說完了上面的話,我的人中微微冒汗,不太確定Gill有沒有捕捉到我想要表達的意思。其實這時候我心裡面的OS還很多,例如想到畢卡索還有說過

  • 「藝術家就像是感覺的聚寶盆,它來自四方,來自天上、地上、一張小紙片,一個眼前晃過的東西,或蜘蛛網。因此不應去區分它們,沒有階級差異。」
  • 「題材其實真的不多,它們總是不斷的被重複。維納斯與愛情,變成聖母瑪莉亞與聖嬰,又變成母與子,題材其實沒有改變。」
  • 「我從不尋找,我只是發現。」

但是我怕一下子釋出太多想法,反而會打亂Gill的思緒。

也好在,此刻我並沒有多言。Gill維持一貫的冰山美人表情:「其實每個人在小的時候,都有畫畫過吧。我記得你以前也喜歡畫畫呀。」喔,沒錯,我跟Gill在國中時期有同班過一、兩年,後來因為種種原因,她國三就轉學了。「所以,你一開始說『我對畫不是太懂』這句話,就是給自己的框架呀。怎麼不試著去打破它呢?」

「Oh My God!!」聽到Gill的話,我不禁吶喊了起來!「果然是頻率對的人!難怪我們二十幾年沒有聯絡,但是在茫茫人海之中,我會被妳短短的幾行字吸引。」「雖然,『我對畫不是太懂』,但依然有直覺,就是要跟妳聯繫!」我的興奮按耐不住,接著說:「而妳也就那麼阿莎力,只回我一個『好』。」

「喔,那個時候喔……?」Gill說:「其實我沒有看你太多文字耶,寫的太知性了,看得會累。」我畫畫的目的很單純,就是想要畫的好看

哈哈哈,我喜歡她的補充說明,可不是嗎?

好看,就是好內容的根本呀!而像孩子那樣的感受,就是「好看」得以萌發的基礎啊!

我吸了一口氣,說:「果然,跟著感動走,可以讓我接觸到有同樣頻率跟初心的人。」「相信內心真實的感受,應該是讓我眼光不錯的主要理由。」我還小小做了一個結語,內心裡飄飄然的。

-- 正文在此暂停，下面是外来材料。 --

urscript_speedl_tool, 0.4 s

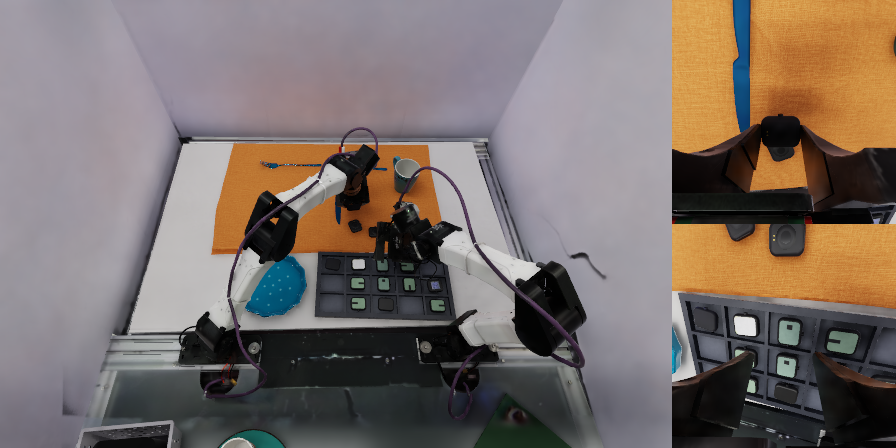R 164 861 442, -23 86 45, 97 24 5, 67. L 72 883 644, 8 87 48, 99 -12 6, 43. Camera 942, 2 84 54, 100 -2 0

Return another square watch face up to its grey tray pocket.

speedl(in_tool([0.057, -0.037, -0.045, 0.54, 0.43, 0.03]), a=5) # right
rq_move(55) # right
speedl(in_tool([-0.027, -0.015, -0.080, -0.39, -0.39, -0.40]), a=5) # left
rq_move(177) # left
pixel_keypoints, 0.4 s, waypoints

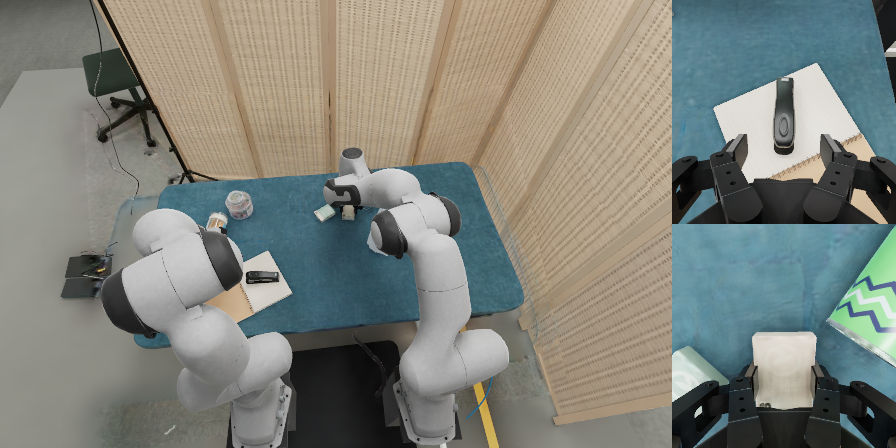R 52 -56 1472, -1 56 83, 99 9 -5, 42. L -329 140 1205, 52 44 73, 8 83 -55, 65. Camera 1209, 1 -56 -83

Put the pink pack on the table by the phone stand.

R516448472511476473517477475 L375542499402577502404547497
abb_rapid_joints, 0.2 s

Gill說:「恩,我當然要說你眼光好,因為你有找我。」才講完,她立刻又「喔」了一聲,問:「所以,你的筆名才要叫做『目光』嗎?」

「靠夭!光目啦!我立刻被這句問話打回地球表面,「而且也不是因為這個原因才取光目,筆名會衍生出其它意思,是剛好而已!我明明就有寫自我介紹,妳都沒有仔細看!」我話語中的無奈藏不住。

「喔,這樣呀?

「所以呀,」

你寫的太知性了,我看得會累。

Gill笑笑地說。


[1] 張家荣主編,臺灣水彩專題精選系列-形上形下─幻影篇,金塊文化出版社,2021年6月2日,頁172。


1 comment

光目 07-17-2021 - 8:32 上午

我自己也覺得,能夠讓人產生無限的想像力,是「非具象的圖畫」比照片更吸引人的地方~
如果在欣賞之餘,還因此產生「想要學畫」的動機,那真不失為一樁美事!即使我自己也還有心防,但仍期待藝術文化可以跟大眾愈來愈沒有距離。